Unlike most Salmonella enterica serovars, which cause self limiting gastroenteritis (i. e. “food poisoning”) and can infect a broad range of hosts, Salmonella enterica serovar Typhi (S. Typhi), is a unique human pathogen that causes “typhoid fever”, a life threatening systemic disease that kills more than 200,000 people every year. We are interested in defining the unique features that make this pathogen so lethal. One of the specific areas of emphasis is the study of “typhoid toxin”, a unique A2B5 toxin present in S. Typhi and the related serovar Paratyphi,  which can also cause typhoid fever (Fig. 3). S. Typhi produces typhoid toxin only within mammalian cells. After its production and secretion from the bacteria, the toxin is transported to the extracellular environment by a unique mechanism that involves vesicle carrier intermediates. Systemic administration of the toxin to experimental animals can, by itself, reproduce many of the life-threatening symptoms of typhoid fever. We are interested in defining the mechanisms by which the toxin is produced at the appropriate place, transported out of the bacteria and out of the infected cells, as well as the mechanisms by which it causes typhoid fever. We are also interested in defining in molecular detail the mechanisms that restrict S. Typhi replication in non-permissive hosts with the ultimate goal of defining novel mechanisms of pathogen control by the innate immune system.

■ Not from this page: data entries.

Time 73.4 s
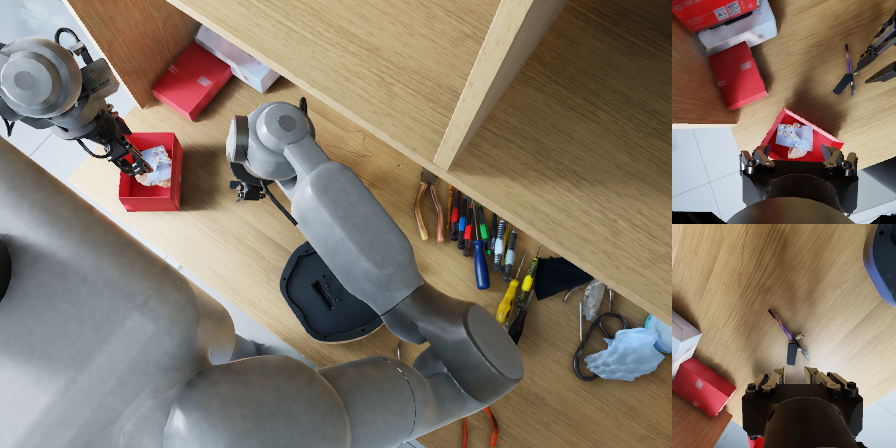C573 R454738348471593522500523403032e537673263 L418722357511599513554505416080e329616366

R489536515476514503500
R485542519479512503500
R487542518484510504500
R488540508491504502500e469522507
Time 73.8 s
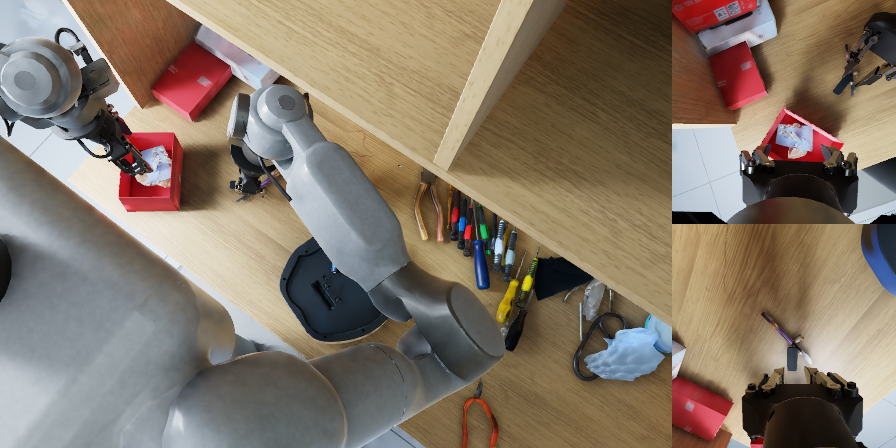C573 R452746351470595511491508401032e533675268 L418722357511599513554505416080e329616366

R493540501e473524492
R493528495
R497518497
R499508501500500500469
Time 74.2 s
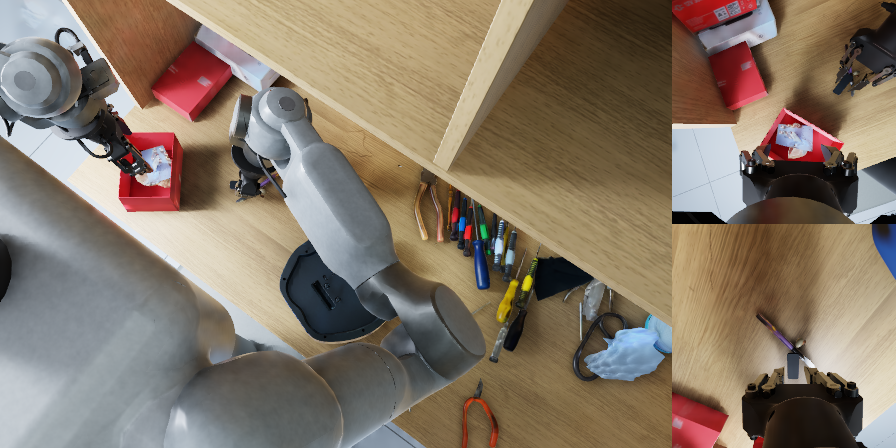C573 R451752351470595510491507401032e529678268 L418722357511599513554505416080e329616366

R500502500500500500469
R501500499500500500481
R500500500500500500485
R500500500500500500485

Fig. 3. Atomic structure of typhoid toxin.


Campylobacter jejuni: decoding strategies to compete against the intestinal microbiota 

Campylobacter jejuni can colonize the intestinal track of many animals, particularly birds, without causing disease. Occasionally, however, C. jejuni can replicate within the human gut and cause serious illness. We are interested in defining the mechanisms by which the host’s intestinal microbiota can restrict C. jejuni replication in the gut and how C. jejuni can occasionally overcome this restriction barrier and cause disease. We make use of animal models, genomic and bacterial genetic approaches to identify factors involved in this complex interaction. The ultimate goal is to understand the mechanisms by which the host intestinal microbiota restricts the replication of an intestinal pathogen, which could lead to novel prevention strategies against food-borne infections.